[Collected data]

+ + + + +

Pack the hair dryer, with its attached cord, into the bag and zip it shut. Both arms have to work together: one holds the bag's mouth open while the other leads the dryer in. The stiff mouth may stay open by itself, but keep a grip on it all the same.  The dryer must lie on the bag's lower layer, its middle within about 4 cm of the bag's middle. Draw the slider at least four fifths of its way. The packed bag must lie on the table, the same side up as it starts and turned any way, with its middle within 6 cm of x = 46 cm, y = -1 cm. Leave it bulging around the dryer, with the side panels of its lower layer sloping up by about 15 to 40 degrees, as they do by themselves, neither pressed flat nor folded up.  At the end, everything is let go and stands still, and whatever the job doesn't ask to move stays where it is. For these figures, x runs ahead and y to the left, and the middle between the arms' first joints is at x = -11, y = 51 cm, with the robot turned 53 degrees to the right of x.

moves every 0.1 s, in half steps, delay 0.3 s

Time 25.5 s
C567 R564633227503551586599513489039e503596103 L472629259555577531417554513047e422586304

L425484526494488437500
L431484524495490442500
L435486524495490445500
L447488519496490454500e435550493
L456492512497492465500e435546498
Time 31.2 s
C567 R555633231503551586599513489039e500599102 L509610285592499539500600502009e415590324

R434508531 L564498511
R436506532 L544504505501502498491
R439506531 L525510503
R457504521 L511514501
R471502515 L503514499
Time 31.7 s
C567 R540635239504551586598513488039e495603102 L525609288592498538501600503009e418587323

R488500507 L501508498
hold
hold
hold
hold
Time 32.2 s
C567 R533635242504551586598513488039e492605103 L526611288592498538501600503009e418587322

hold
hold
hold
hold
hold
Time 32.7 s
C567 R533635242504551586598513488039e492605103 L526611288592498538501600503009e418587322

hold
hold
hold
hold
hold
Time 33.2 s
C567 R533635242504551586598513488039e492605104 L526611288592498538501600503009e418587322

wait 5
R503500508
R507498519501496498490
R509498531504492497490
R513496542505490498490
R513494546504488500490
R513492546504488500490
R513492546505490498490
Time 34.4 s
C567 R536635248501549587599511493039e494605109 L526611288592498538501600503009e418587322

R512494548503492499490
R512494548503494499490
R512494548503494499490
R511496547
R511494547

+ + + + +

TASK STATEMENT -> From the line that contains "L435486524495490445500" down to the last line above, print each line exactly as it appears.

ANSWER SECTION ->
L435486524495490445500
L447488519496490454500e435550493
L456492512497492465500e435546498
Time 31.2 s
C567 R555633231503551586599513489039e500599102 L509610285592499539500600502009e415590324

R434508531 L564498511
R436506532 L544504505501502498491
R439506531 L525510503
R457504521 L511514501
R471502515 L503514499
Time 31.7 s
C567 R540635239504551586598513488039e495603102 L525609288592498538501600503009e418587323

R488500507 L501508498
hold
hold
hold
hold
Time 32.2 s
C567 R533635242504551586598513488039e492605103 L526611288592498538501600503009e418587322

hold
hold
hold
hold
hold
Time 32.7 s
C567 R533635242504551586598513488039e492605103 L526611288592498538501600503009e418587322

hold
hold
hold
hold
hold
Time 33.2 s
C567 R533635242504551586598513488039e492605104 L526611288592498538501600503009e418587322

wait 5
R503500508
R507498519501496498490
R509498531504492497490
R513496542505490498490
R513494546504488500490
R513492546504488500490
R513492546505490498490
Time 34.4 s
C567 R536635248501549587599511493039e494605109 L526611288592498538501600503009e418587322

R512494548503492499490
R512494548503494499490
R512494548503494499490
R511496547
R511494547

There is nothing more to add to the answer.